Los zawistny pędzi, gniecie,
Nieszczęśliwy ród ziemian;
Gromy, burze i zamiecie,
Uderzają na przemian;
Lecz cóś klei myśl nadziei,
I pod skrzydła przytula,
Wlazł na gruszkę, rwał pietruszkę,
O jak słodka cébula!
O witajcie myśli puste,
Lube zamki w obłoku!
Człek by skwaśniał na kapustę,
Bez waszego uroku;
Przez was mile nasze chwile
Lecą szybko jak kula;
Wlazł na gruszkę, rwał pietruszkę,
O jak słodka cébula!
Gdy mi serce cierń oplata,
Chmury ciężą u głowy, —
Niedowolen z tego świata,
Tworzę sobie świat nowy.
Świat mój zgodny i niegłodny,
Jakby pszczółki wśród ula,
Wlazł na gruszkę, rwał pietruszkę,
O jak słodka cébula!
Wszędzie kwiaty, wszędzie kłosy,
Owoc pokrył aż liście,
Słychać pląsy i odgłosy,
Lud się kocha ogniście;
Z dobréj woli na swéj roli
I pracuje, i hula, —
Wlazł na gruszkę, rwał pietruszkę,
O jak słodka cébula!
O! ten nie zna szczęścia dosyć,
Kto nie umié radośnie
Na topieli gmachów wznosić,
Zrywać gruszek na sośnie!
To rozkosze, wierzcie proszę,
Jak to bawi, rozczula,
Wlazł na gruszkę, rwał pietruszkę,
O jak słodka cébula!
1844.
Parowóz
Ej zimne ludziska, Germany, Brytany,
Sklecili parowóz z żelaza kowany,
Popchnęli go siłą ukropu i węgli,
I myślą, że wielkiéj mądrości dosięgli.
I jeszcze się jakieś Niemczysko mozoli,
I jeszcze złorzeczy, że jedzie powoli.
Nas tutaj na Litwie odległość nie nuży,
Odkryliśmy sposób pośpiesznej podróży
Bez pary, jesienią, przez drogi popsute,
Przelecieć trzy mile za jedną minutę,
Nie ważneż odkrycie?
O zimni wy ludzie!
Odkryję wam sposób, opowiem o cudzie:
Gdy chcecie mieć podróż i prędką, i słodką,
Usiądźcie ze młodą i kraśną szczebiotką,
Niech zginą z pamięci kłopoty i cele,
A wpuśćcie do serca niewinne wesele,
I dumkę niewinną — nieznacznie... nieznacznie...

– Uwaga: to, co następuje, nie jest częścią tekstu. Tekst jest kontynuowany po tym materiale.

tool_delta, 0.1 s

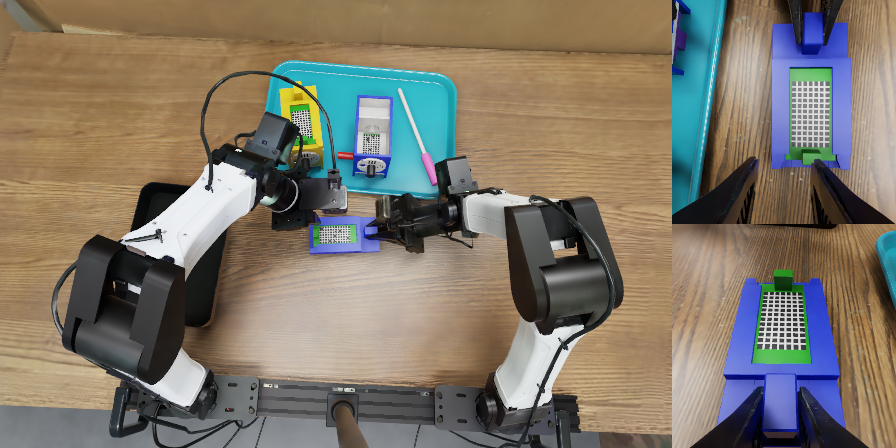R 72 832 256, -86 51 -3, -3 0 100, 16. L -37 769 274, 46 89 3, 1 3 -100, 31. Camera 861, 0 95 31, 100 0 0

Oblicze skraśnieje i tętno bić zacznie,
A oddech swobodny tak pierśmi poruszy,
Jak gdyby wam anioł zestąpił do duszy;
Wzrok strzeli iskrami... od słowa do słowa,
Popłynie serdeczna i żwawa rozmowa:
Więc gwarzcie, szczebioczcie, niewinni jak dzieci,
A mila i chwila piorunem uleci.
październik 1850
Do***. Odpowiedź na prośbę o napisanie Gawęd
O! przebacz, że mi dzisiaj konceptu nie starczy,
Tworzyć nowe gawędy i nowe obrazy;
Mój umysł tak nieżyzny jak grunt gospodarczy,
Nie rodzi bujnych plonów wciąż po kilka razy.
Ja myśli jako grunta na trzy zmiany dzielę,
Naprzód żyto się rodzi korzystnie, bogato,
Potém drobna jarzyna, bławatki i ziele,
Na koniec myśl na ugór puszczam całe lato.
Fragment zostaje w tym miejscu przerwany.